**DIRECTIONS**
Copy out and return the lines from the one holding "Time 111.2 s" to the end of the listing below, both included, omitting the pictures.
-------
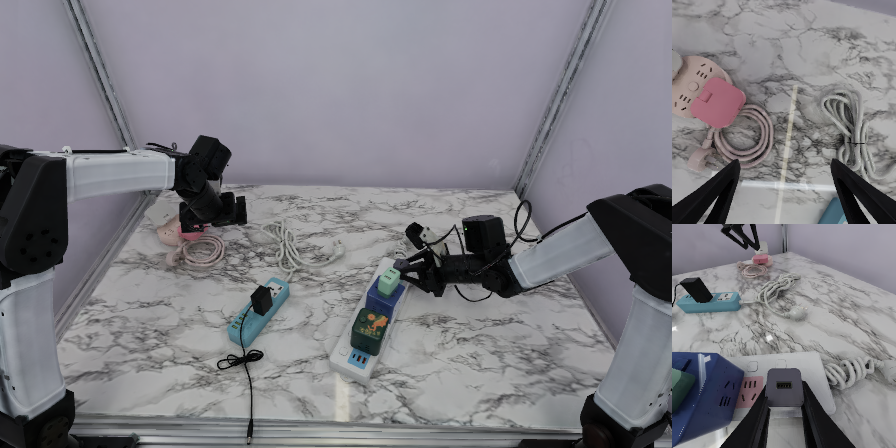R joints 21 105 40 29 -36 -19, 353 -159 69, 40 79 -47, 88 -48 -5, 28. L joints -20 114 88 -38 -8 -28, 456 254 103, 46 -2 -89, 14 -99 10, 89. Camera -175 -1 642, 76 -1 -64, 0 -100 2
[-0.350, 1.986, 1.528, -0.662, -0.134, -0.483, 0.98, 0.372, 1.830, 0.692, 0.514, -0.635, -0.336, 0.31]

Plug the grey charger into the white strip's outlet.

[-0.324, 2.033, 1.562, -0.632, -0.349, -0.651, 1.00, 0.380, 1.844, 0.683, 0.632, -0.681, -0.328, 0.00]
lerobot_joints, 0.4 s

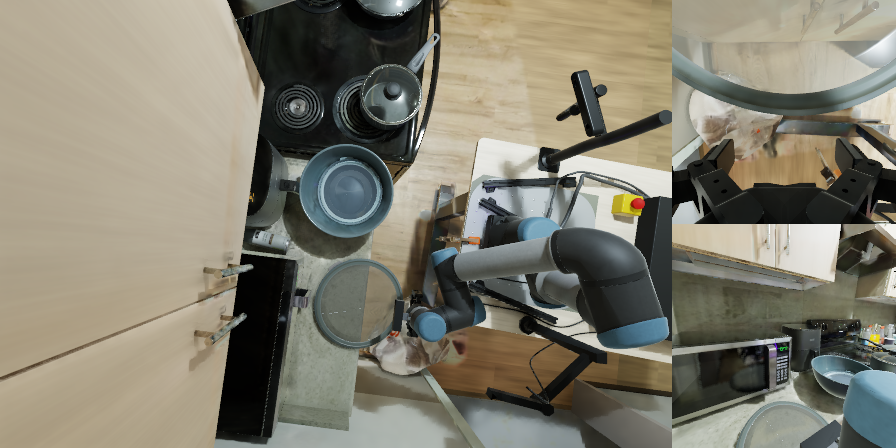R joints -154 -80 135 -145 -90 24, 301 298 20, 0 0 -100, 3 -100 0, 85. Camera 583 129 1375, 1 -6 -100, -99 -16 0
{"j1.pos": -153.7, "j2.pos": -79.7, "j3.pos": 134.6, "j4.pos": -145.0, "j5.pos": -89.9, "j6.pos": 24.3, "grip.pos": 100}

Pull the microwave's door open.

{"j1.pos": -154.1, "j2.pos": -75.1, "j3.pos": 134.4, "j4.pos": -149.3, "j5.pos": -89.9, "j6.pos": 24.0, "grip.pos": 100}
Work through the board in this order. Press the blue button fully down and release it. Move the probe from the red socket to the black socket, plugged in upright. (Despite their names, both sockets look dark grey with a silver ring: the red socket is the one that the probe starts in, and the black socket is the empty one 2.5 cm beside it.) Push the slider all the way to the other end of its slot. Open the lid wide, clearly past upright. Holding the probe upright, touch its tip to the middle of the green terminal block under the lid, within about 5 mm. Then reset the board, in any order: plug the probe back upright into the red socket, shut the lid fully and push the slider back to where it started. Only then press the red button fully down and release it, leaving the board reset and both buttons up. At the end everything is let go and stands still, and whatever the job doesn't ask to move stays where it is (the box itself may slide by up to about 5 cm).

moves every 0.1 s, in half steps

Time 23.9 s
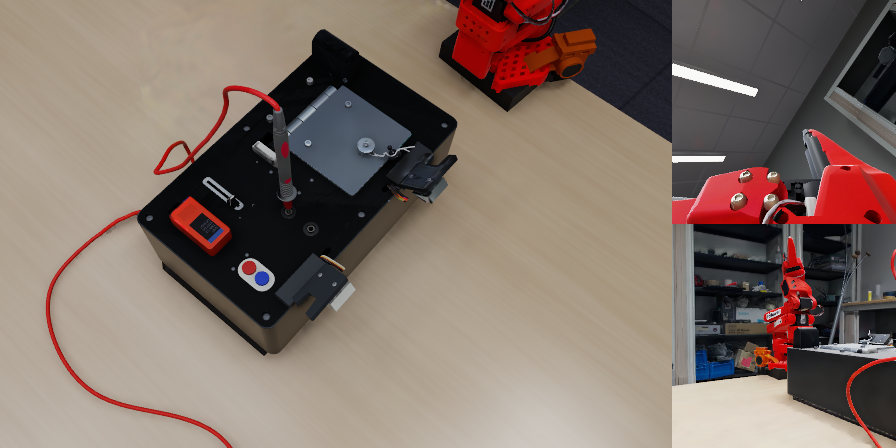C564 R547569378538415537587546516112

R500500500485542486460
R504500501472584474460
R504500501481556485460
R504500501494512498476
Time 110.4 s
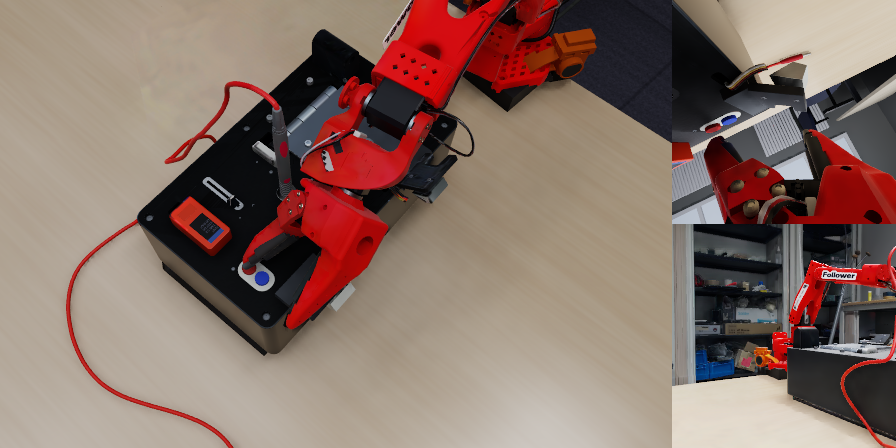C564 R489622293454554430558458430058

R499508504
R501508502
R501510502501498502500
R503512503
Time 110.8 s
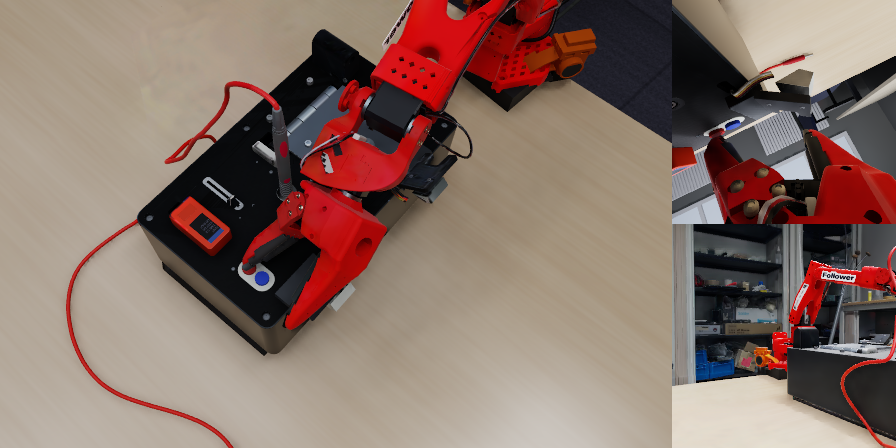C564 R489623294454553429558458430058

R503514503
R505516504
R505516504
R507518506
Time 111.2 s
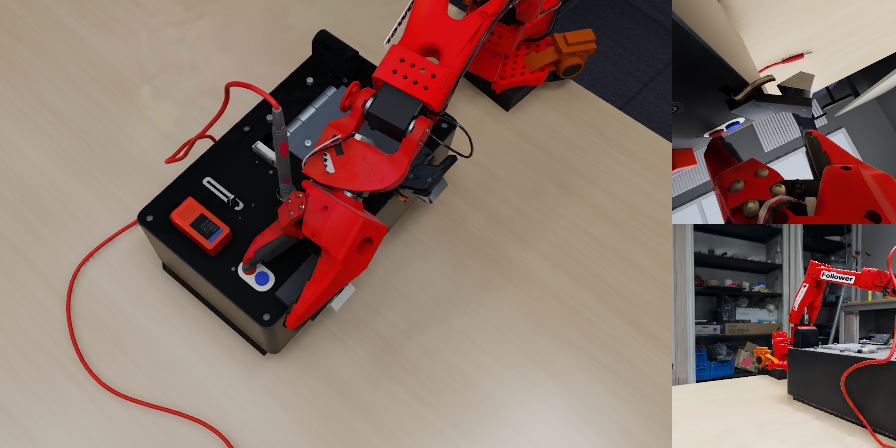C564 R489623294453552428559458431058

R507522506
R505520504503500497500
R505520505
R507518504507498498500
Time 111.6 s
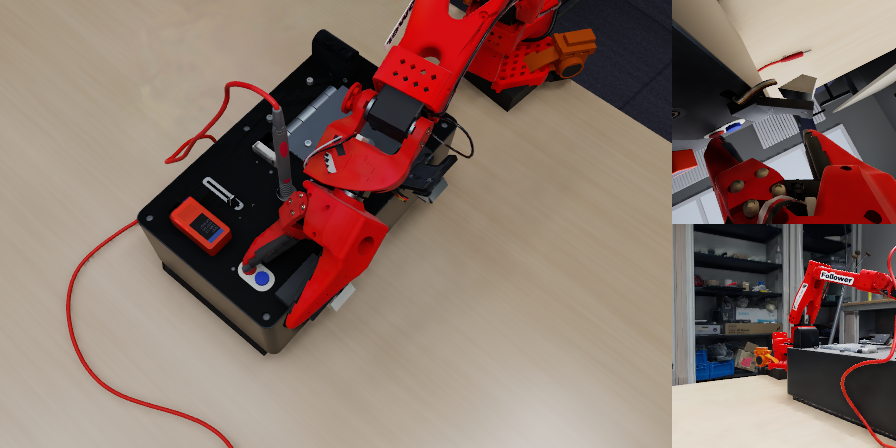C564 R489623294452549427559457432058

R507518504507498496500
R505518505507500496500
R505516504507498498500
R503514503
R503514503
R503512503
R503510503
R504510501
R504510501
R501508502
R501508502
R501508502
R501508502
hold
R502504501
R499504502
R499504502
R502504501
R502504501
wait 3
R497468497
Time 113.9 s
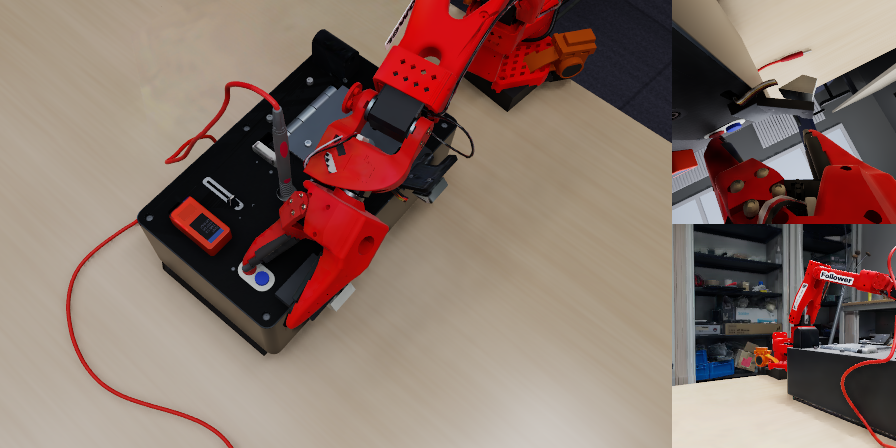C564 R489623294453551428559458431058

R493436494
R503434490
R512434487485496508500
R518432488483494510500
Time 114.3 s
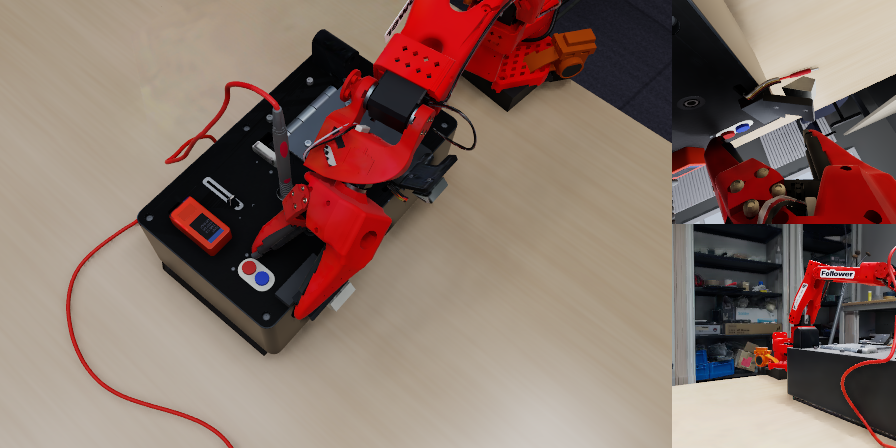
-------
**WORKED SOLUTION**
Time 111.2 s
C564 R489623294453552428559458431058

R507522506
R505520504503500497500
R505520505
R507518504507498498500
Time 111.6 s
C564 R489623294452549427559457432058

R507518504507498496500
R505518505507500496500
R505516504507498498500
R503514503
R503514503
R503512503
R503510503
R504510501
R504510501
R501508502
R501508502
R501508502
R501508502
hold
R502504501
R499504502
R499504502
R502504501
R502504501
wait 3
R497468497
Time 113.9 s
C564 R489623294453551428559458431058

R493436494
R503434490
R512434487485496508500
R518432488483494510500
Time 114.3 s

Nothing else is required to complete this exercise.